Defective HIV Proviruses Prevent Immune Possible Cure, John Hopkins Scientists Suggest
Proteins created by broken forms of HIV previously believed to be harmless interact with the immune system and are actively controlled by a particular type of immune cell, called cytotoxic T-cells, researchers at Johns Hopkins and George Washington universities report a new evidence.
The researchers state their experiments explain that while defective HIV proviruses — the viral genetic material — cannot produce functional infectious HIV particles, a specific subset called «hypermutated» HIV proviruses creates proteins that cytotoxic T-cells identify as HIV. The experiment has been conducted on laboratory-grown human cells and published April 12 in the Cell Host and Microbe Journal.

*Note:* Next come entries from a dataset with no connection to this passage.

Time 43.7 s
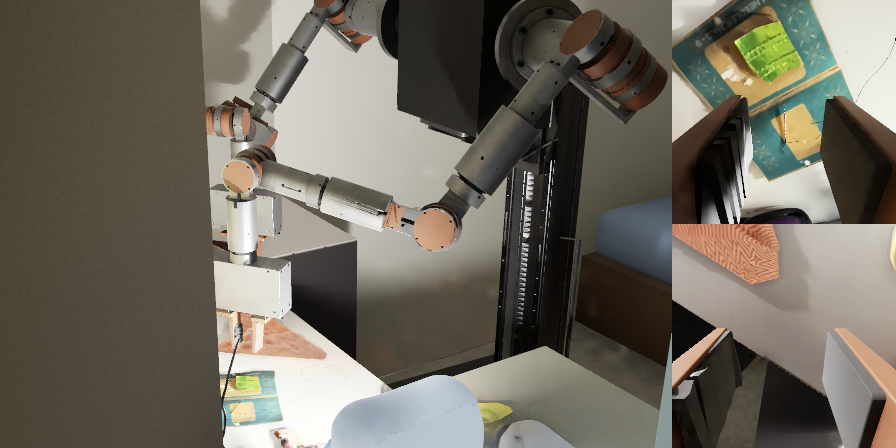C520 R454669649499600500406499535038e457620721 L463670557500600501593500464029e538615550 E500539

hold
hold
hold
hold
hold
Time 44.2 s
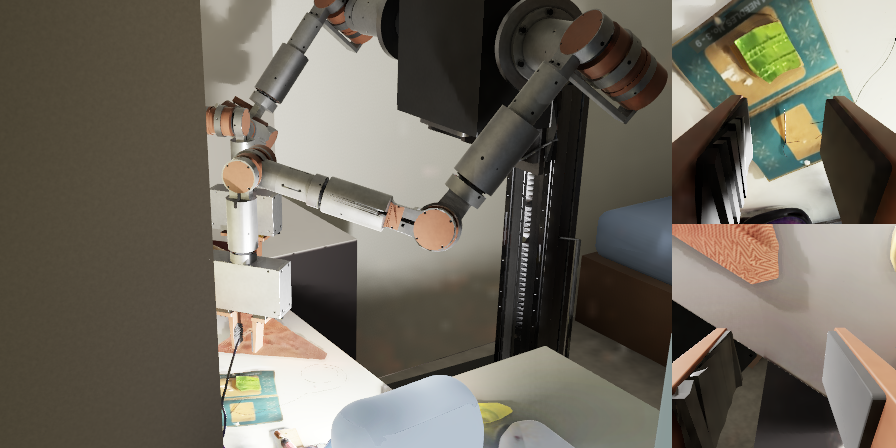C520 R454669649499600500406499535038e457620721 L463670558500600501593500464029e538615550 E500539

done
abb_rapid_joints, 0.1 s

HIV proviruses can outnumber functional HIV 1000 copies to one, and the broken proteins they produce can hinder attempts to measure a patient’s viral load, exhaust immune systems, guard functional HIV against attack by common means or drugs, and severely hamper the development of a cure. The investigators think that if they can utilize the «hypermutated» form of these proviruses, it could benefit them eliminate more of the broken HIV proviruses and develop a cure for HIV infection.
«The virus has a lot of ways, even in its defective forms, to distract our immune systems, and to understand how they do this is essential in finding a cure,» replies the lead study investigator Ya Chi Ho, M.D., Ph.D., instructor of medicine at the Johns Hopkins University School of Medicine.